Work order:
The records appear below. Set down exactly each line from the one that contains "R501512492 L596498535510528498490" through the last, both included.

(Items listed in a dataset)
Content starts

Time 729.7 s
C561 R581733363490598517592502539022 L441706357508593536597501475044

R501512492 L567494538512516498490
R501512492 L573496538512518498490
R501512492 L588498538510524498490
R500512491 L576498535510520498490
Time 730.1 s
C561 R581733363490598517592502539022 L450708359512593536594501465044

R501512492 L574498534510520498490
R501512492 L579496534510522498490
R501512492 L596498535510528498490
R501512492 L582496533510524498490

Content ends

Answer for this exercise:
R501512492 L596498535510528498490
R501512492 L582496533510524498490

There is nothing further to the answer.